Muller’s doctoral thesis compared two instructional video styles, which were viewed by undergraduates at the University of Sydney. The first featured an actor delivering a polished, textbook explanation of Newton’s laws. Participants described this version as easy to follow. The second portrayed a student repeatedly stumbling over the laws while a tutor tried to set him straight. Most viewers found this depiction confusing. But when tested on the concepts, participants who called the textbook account “clear” scored no better than they had before watching it. By contrast, those who watched the “confusing” video improved significantly. Muller’s takeaway was that learning requires friction—and that a student’s first confident error may be the strongest lever a teacher can pull. “Some level of discomfort seems to be essential,” Muller says. “That’s when learning can really take place.”
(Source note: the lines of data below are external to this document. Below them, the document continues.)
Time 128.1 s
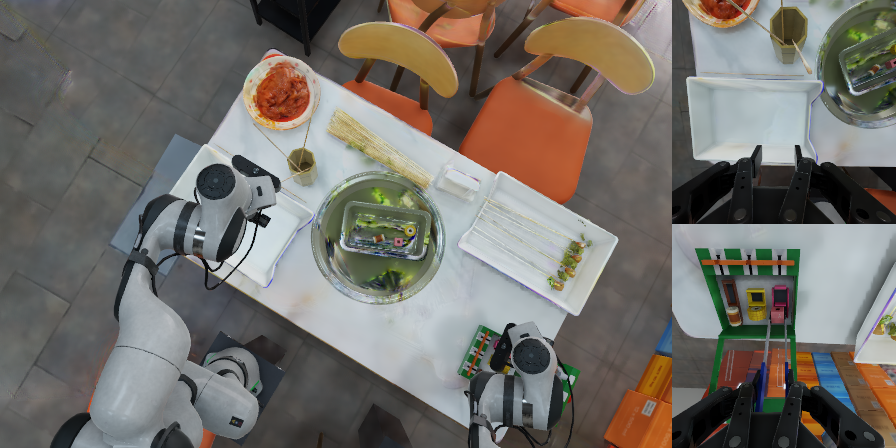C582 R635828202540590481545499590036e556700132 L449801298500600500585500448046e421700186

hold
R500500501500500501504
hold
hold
Nigel Kuan, a high school physics teacher, who met Muller while studying at the University of Sydney and later collaborated on several Veritasium videos, says Muller’s emphasis on using people’s misconceptions to teach science has influenced his own approach. “I actually recommend the videos to newer teachers,” he says. One in particular, called Why Do You Make People Look Stupid?, stands out to Kuan as best representing Muller’s pedagogic style. It opens with Muller arriving at a café table and saying, “Hey, YouTube, you said you wanted to talk. What’s up?” Across from him also sits Muller, wearing a white YouTube T-shirt and the type of reflective aviator glasses favored by law enforcement. “YouTube Muller” accuses Muller of making people look stupid and shows clips in which the latter watches as individuals fumble through incorrect scientific explanations. YouTube Muller then quotes viewer comments—many laden with expletives—that called Muller “condescending” and “pretentious” and asks, “Why does your face light up with glee every time you hear a misconception?” This video, it turns out, is no different from those in which Muller invites people to explain what water is or where trees get their mass. But now the fallacy to be disproved is not about science but about him: that, in his own words, he “delights in humiliating other people.” Muller, of course, returns to his core idea: people learn better if they confront their own misconceptions.
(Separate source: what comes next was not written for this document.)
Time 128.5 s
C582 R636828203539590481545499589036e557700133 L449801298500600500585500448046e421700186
Casper Mebius, who joined Veritasium as an intern in 2023 and now writes, directs and produces episodes, recalls his first meeting with Muller, who, “instead of interrupting me or cutting me short, just literally let me talk through the whole thing for 40 minutes.” Mebius soon learned this wasn’t unusual. Muller often patiently listens through meetings with his team. “Then he just makes one comment, and it’s like he’s throwing a dart and hitting the bull’s-eye,” Mebius says. In this way, Muller is still teaching—letting others lay out their predictions and take the risks necessary for learning. But at times, his emphasis on the pedagogical value of risk-taking goes further, as when he swam in shade balls (softball-size plastic spheres that float on reservoirs to block sunlight) after a manufacturer warned him not to, explored Fukushima’s radioactive zone and had a bucket of pennies dumped on him from a helicopter to prove that they couldn’t kill him.
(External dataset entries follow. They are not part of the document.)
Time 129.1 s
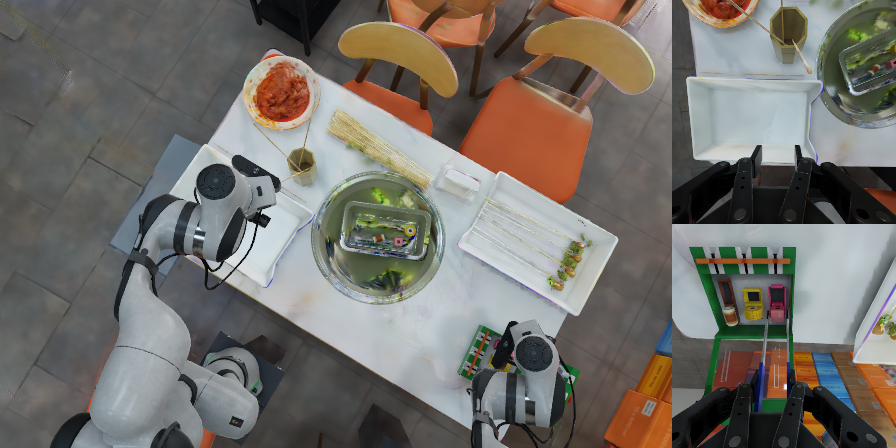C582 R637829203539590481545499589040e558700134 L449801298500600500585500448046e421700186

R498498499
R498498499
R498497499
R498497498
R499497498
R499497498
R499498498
How One Company Secretly Poisoned the Planet is perhaps Veritasium’s boldest attempt yet to do so. Gregor Čavlović, a producer and director at Veritasium who co-wrote it with Muller, learned about PFAS while researching a previous project. The new video, which received more viewer watch hours on its first day than any other video in Veritasium’s history, layers one mystery atop another: from why fridges were killing people in Chicago in 1929 to why cattle drinking from streams in West Virginia began dying in the 1990s to how the dangers of PFAS were hidden even as chemical corporations made billions. “I think something important to note is how young and scarce research on PFAS is,” Čavlović says.
In the video, as Muller and Čavlović discuss the many ways that PFAS have infiltrated our lives—such as via nonstick cookware, waterproof clothes and stain-resistant carpets—the story becomes increasingly unsettling. It follows West Virgina farmer Wilbur Earl Tennant, who watched more than 150 of his cows slowly die, and environmental lawyer Robert Bilott, who read through 60,000 corporate documents to reveal the risks of contamination. It describes how PFAS have contaminated not just household well water but also snow in the arctic and rain on the Tibetan Plateau. And it culminates with Muller testing his own blood for the forever chemicals. Levels of one of the PFAS chemicals in his blood, he discovers, is twice the national average, and another is six times higher than the average. His combined total places him close to the limit at which U.S. science and health advisory groups recommend screenings for PFAS-related diseases. Based on the contamination levels in many U.S. water sources, Čavlović and Muller deduce that the latter could have reached those blood levels merely by drinking tap water from various sources in and around Los Angeles. This is usually the moment in Veritasium videos where Muller shows his delight in solving a mystery, but this time the look on his face is one of dismay.
The video also points out the Trump administration’s threats to newly established EPA rules to limit PFAS in drinking water. “An important point for the video was not just to inform people about how potentially harmful these chemicals are but also to tell them what academic and governmental institutions are doing to help regulate this,” Čavlović says. “But it was by pure chance that the video was published the same day that the EPA actually decided to pull back some of these regulations.”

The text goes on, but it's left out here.